Schon im März soll es ein erstes Treffen mit den Händlern geben, auf dem man sich zu einer neuen Anordnung der Stellplätze verständigt. Geplant sei, die Stände nicht mehr reihenweise hintereinander in Richtung Straße zu platzieren, sondern in einem Karree zueinander gewandt auf der Fläche vor der Seniorenresidenz. „Zurzeit gibt es kein überschaubares und wirklich einladendes System auf dem Markt“, so Janne Borchers während ihrer Präsentation. Die lieblose Anordnung der Stellplätze, die engen verstellten Wege und der fehlende Branchenmix ließen keine echte Marktatmosphäre aufkommen. Diskutierte werden müssten auch Öffnungszeiten, Marketingstrategien und die Chancen, neue Händler zu gewinnen.
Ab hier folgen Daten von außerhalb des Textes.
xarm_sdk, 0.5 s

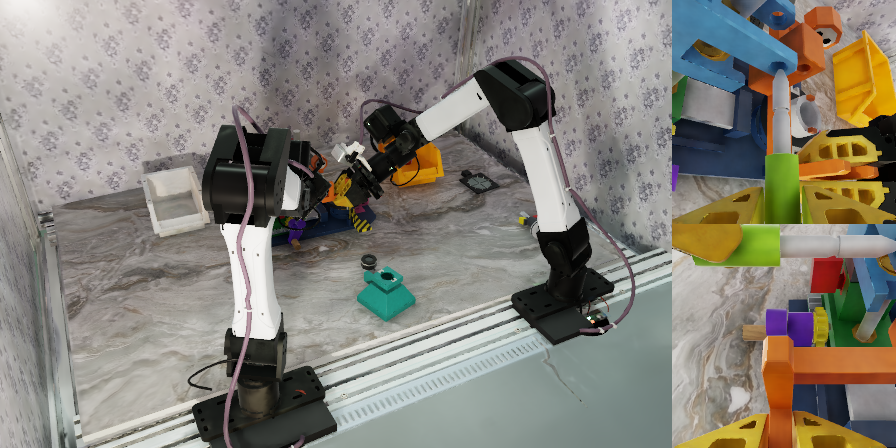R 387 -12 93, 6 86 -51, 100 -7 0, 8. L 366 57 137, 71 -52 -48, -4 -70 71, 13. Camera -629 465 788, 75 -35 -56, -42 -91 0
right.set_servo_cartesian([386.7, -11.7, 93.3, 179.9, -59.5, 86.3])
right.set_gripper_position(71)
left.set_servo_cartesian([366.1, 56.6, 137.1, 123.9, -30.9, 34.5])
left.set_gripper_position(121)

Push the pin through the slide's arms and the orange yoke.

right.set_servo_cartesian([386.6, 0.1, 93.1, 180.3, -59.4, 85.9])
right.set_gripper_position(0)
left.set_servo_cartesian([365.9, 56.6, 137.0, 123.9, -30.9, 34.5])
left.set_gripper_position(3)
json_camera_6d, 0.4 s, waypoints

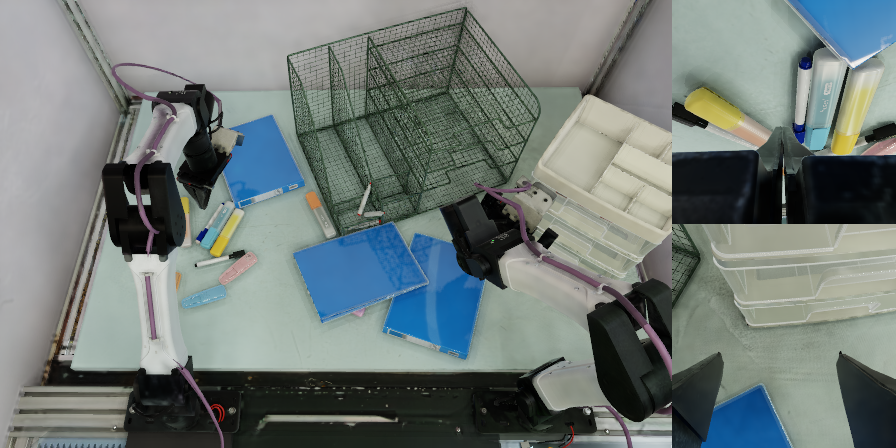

Die Situation auf dem Wochenmarkt beschäftigt die Stadtvertreter seit Jahren. Nach dem Antrag der SPD im April, den Wochenmarkt zu verlegen, hatten sich die Fraktionsvorsitzenden vor Ort unter Händlern und Besuchern umgehört. „Da wurde schon deutlich, dass niemand den Standort wirklich verlassen will“, so Melitta Roock (Die Linke). Das Ergebnis der Cima-Studie überraschte von daher gestern niemanden im Ausschuss. Interessant aber sind die Anregungen, so die Fraktionsvorsitzende der Linken. „Vielleicht machen ja wirklich mehrere oder andere Markttage, wie zum Beispiel der Sonnabend, mehr Sinn.“

Bürgermeister Reinhard Mach spricht bei der Neugestaltung des Wochenmarktes von einem „Prozess, den man nur Schritt für Schritt“ vollziehen könne. Ein erster wichtiger sei der Workshop mit den Händlern im März. Läuft das Treffen erfolgreich, dann könnte sich der Markt schon im April zumindest optisch ganz neu präsentieren.